Regarding a block and an inclined plane

[richpetty888]

Homework Statement

Person pushing a block with mass m on an inclined plane with angle [theta]. The friction coefficient is u. If the force applied is constant and parallel to the slope of the plane, show that the acceleration a_x of the block in the direction of motion can be expressed as :
a_x=(P/m)-g(u*cos[theta]+sin[theta])

Homework Equations

Force = P
Mass = m
Gravity = g
Friction coefficient = u
Force = mass*acceleration

The Attempt at a Solution

First I drew the free body diagram, but I'm seriously lost coming up with equations. My book has nothing but vague allusions to formulae (with no examples whatsoever), and the internet is rife with blocks sliding down planes, but barren regarding blocks being pushed up them.

Furthermore, the problem does not give information concerning the distance the block is pushed, nor does it include that measure in the "final answer" I'm supposed to solve for, but I thought distance was essential to measuring acceleration.
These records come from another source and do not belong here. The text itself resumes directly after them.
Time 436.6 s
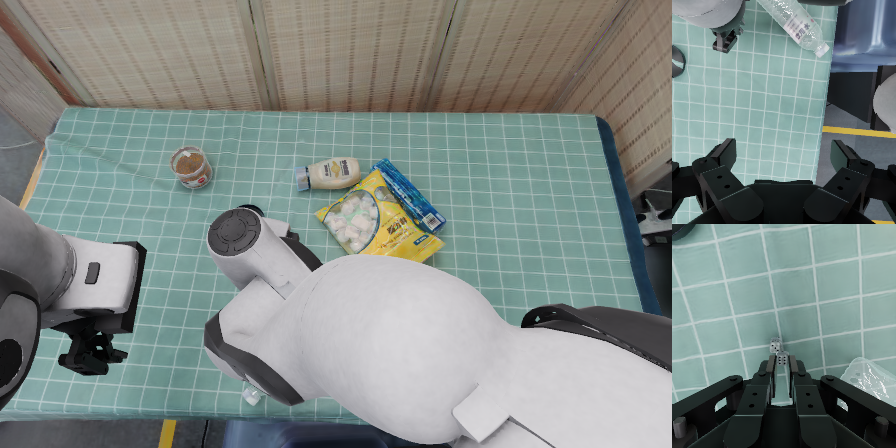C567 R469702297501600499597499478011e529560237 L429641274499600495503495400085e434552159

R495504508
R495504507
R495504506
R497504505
Anyways, I'm lost here, folks. My physics acumen is lacking, to say the least, and the fact that my book asks these little "concept" questions while seeming deliberately wordy and mystifying only serves to frustrate me further.

Help please.

 

[sylas]

Homework Statement

Person pushing a block with mass m on an inclined plane with angle [theta]. The friction coefficient is u. If the force applied is constant and parallel to the slope of the plane, show that the acceleration a_x of the block in the direction of motion can be expressed as :
a_x=(P/m)-g(u*cos[theta]+sin[theta])

Homework Equations

Force = P
Mass = m
Gravity = g
Friction coefficient = u
Force = mass*acceleration

The Attempt at a Solution

First I drew the free body diagram, but I'm seriously lost coming up with equations. My book has nothing but vague allusions to formulae (with no examples whatsoever), and the internet is rife with blocks sliding down planes, but barren regarding blocks being pushed up them.

Furthermore, the problem does not give information concerning the distance the block is pushed, nor does it include that measure in the "final answer" I'm supposed to solve for, but I thought distance was essential to measuring acceleration.

Anyways, I'm lost here, folks. My physics acumen is lacking, to say the least, and the fact that my book asks these little "concept" questions while seeming deliberately wordy and mystifying only serves to frustrate me further.

Help please.

The distance doesn't matter here. You have three forces acting on the block. One is the force of gravity. One is the force from the plane. One is the force of the person pushing. All of these add up to a single total force that gives a certain acceleration to the block.

What do you know about the co-efficient of friction? Have you got any equations for that?

Cheers -- sylas

 

[richpetty888]

Ok, I've got the force of gravity equaling m*(-g)*sin[theta]. Friction doesn't apply to that one, so no "u".
Then, pushing force = u*mg*cos[theta].
Finally, force of the plane = P*(u*m).

If I add them together (?) I get P(u*m)+(m*g)(ucos[theta]-sin[theta])

I seem to have the last part correct, only everything before it is off. There is undoubtedly an error in the equations I just listed, but they're all I have. I guess an explanation of a little theory here might help me. Why am I subtracting the g(ucos - sin) part, and how do I get there? How do I get rid of the u in the first part?

I think I'm using equations for work instead of equations for forces, which might explain the extra variables.

 

[willem2]

you seem to have mixed up the pushing force and the force of the plane.
The pushing force is just P.
The size of the force of the plane (I would call it friction force) is indeed u*mg*cos(theta). It's working against the direction of movement, so it needs a minus sign.
If you add them and use F=ma you get the right answer

 

[richpetty888]

Thank you, sylas and willem! I understand it now.